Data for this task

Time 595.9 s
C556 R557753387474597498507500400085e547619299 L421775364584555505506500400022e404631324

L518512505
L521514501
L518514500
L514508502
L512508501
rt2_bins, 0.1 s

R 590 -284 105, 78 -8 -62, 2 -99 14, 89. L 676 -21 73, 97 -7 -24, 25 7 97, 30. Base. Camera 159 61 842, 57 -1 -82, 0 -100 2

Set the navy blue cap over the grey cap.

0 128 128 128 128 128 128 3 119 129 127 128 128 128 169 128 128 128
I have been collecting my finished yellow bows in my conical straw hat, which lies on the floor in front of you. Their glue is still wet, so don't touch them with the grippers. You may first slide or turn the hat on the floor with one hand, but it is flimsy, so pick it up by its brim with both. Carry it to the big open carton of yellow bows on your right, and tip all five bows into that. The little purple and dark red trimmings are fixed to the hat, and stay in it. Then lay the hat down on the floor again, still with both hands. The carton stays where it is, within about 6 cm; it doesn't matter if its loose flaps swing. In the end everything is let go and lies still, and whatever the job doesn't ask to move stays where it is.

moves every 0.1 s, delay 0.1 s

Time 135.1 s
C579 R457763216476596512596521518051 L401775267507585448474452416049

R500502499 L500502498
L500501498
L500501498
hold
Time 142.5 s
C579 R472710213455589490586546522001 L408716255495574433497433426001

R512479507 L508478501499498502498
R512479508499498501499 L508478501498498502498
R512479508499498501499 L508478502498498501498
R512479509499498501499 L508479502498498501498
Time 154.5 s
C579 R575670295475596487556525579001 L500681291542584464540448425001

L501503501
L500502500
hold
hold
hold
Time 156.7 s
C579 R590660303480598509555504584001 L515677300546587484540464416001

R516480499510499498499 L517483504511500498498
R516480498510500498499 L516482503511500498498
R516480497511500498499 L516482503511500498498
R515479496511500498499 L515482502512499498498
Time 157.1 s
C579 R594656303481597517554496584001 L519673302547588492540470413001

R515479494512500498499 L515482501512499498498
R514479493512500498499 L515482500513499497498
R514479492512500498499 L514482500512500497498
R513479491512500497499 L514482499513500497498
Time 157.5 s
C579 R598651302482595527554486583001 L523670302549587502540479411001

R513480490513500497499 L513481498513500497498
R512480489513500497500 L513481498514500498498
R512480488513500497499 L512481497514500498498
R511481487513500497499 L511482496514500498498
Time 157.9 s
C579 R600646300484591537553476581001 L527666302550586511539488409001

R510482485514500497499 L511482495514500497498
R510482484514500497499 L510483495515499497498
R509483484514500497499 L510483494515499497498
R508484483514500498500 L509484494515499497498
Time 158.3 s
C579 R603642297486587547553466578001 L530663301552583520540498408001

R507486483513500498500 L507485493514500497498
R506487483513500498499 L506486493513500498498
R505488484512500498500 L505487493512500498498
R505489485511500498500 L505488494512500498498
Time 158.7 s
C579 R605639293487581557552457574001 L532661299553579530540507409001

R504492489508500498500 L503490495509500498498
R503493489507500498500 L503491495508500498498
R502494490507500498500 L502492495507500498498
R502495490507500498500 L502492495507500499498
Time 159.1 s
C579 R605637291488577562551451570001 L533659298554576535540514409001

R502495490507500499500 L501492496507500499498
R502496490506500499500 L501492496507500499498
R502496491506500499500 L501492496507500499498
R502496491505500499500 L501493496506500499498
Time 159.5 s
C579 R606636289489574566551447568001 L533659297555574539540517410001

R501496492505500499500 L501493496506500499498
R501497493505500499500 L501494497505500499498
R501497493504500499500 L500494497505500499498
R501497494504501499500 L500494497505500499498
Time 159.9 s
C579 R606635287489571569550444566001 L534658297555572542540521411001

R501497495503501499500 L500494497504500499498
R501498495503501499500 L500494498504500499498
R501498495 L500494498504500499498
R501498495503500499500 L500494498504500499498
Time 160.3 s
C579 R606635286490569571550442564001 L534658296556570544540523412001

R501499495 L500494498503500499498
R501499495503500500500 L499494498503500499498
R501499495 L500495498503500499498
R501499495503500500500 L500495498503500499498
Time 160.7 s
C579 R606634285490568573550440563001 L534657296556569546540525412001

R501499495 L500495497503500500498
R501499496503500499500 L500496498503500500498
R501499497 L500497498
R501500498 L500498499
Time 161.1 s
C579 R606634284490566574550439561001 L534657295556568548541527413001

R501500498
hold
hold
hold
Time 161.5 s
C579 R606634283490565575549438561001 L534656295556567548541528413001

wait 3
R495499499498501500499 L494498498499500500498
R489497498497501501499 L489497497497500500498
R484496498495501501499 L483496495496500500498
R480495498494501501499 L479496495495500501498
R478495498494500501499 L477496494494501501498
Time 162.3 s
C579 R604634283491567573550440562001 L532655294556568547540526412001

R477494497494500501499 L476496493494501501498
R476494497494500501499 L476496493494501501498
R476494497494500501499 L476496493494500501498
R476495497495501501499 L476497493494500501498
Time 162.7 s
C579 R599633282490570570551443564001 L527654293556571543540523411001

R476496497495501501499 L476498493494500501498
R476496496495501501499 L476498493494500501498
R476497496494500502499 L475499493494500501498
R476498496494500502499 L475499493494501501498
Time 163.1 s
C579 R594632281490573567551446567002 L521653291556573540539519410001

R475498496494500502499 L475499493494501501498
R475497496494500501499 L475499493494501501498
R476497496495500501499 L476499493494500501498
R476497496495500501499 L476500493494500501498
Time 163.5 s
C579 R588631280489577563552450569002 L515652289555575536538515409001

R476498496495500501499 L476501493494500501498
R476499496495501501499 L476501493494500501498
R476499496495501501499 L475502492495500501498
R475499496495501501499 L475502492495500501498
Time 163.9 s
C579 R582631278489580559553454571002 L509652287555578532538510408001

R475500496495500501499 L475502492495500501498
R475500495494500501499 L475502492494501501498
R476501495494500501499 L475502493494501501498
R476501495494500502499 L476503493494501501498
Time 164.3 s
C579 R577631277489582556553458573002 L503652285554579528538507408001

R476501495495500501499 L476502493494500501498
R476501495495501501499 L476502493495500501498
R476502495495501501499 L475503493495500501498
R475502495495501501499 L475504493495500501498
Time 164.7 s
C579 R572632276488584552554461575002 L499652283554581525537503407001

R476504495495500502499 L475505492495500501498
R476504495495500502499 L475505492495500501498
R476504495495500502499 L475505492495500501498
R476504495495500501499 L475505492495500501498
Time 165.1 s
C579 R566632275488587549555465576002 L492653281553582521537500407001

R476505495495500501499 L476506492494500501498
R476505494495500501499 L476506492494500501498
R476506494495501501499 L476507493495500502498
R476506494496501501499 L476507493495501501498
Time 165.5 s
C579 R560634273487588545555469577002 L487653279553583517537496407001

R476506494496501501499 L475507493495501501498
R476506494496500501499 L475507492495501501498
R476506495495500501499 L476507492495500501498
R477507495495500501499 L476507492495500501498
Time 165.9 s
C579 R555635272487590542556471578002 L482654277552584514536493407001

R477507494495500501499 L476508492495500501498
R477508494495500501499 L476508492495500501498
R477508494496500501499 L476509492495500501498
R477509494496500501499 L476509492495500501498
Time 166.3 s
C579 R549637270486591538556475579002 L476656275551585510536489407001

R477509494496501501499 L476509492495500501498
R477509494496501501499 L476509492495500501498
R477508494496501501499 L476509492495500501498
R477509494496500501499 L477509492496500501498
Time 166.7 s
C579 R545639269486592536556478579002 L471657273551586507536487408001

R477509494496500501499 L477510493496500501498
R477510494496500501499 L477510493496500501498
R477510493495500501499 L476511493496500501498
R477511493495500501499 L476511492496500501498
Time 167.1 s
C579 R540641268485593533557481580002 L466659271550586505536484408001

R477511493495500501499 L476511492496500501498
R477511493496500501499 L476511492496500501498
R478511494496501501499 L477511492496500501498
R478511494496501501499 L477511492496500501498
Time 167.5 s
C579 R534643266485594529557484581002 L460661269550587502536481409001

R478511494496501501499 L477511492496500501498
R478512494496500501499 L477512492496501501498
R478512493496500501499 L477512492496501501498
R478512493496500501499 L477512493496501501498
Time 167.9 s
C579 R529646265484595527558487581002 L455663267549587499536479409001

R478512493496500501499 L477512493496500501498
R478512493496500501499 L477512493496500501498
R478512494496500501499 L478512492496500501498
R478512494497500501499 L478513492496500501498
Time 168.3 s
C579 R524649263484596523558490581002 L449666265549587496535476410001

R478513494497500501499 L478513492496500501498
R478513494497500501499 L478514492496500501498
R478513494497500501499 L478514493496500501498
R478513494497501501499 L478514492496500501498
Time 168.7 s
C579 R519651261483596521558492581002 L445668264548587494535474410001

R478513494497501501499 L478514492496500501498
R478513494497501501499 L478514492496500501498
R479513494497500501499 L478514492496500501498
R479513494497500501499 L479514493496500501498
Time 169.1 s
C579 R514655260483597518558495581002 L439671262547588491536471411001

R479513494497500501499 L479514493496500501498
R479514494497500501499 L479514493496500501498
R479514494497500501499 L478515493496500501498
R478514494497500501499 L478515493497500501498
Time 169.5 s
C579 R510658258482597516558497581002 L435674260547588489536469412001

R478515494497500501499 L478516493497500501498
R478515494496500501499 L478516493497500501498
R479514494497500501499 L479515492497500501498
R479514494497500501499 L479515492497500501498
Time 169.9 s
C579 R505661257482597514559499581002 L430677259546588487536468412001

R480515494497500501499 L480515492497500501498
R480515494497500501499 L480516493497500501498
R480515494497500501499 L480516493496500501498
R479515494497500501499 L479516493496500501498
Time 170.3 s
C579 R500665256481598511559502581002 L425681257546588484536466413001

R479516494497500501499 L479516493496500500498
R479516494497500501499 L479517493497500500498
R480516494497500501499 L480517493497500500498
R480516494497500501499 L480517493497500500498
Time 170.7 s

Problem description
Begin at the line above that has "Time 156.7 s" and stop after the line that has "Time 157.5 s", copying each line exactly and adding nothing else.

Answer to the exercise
Time 156.7 s
C579 R590660303480598509555504584001 L515677300546587484540464416001

R516480499510499498499 L517483504511500498498
R516480498510500498499 L516482503511500498498
R516480497511500498499 L516482503511500498498
R515479496511500498499 L515482502512499498498
Time 157.1 s
C579 R594656303481597517554496584001 L519673302547588492540470413001

R515479494512500498499 L515482501512499498498
R514479493512500498499 L515482500513499497498
R514479492512500498499 L514482500512500497498
R513479491512500497499 L514482499513500497498
Time 157.5 s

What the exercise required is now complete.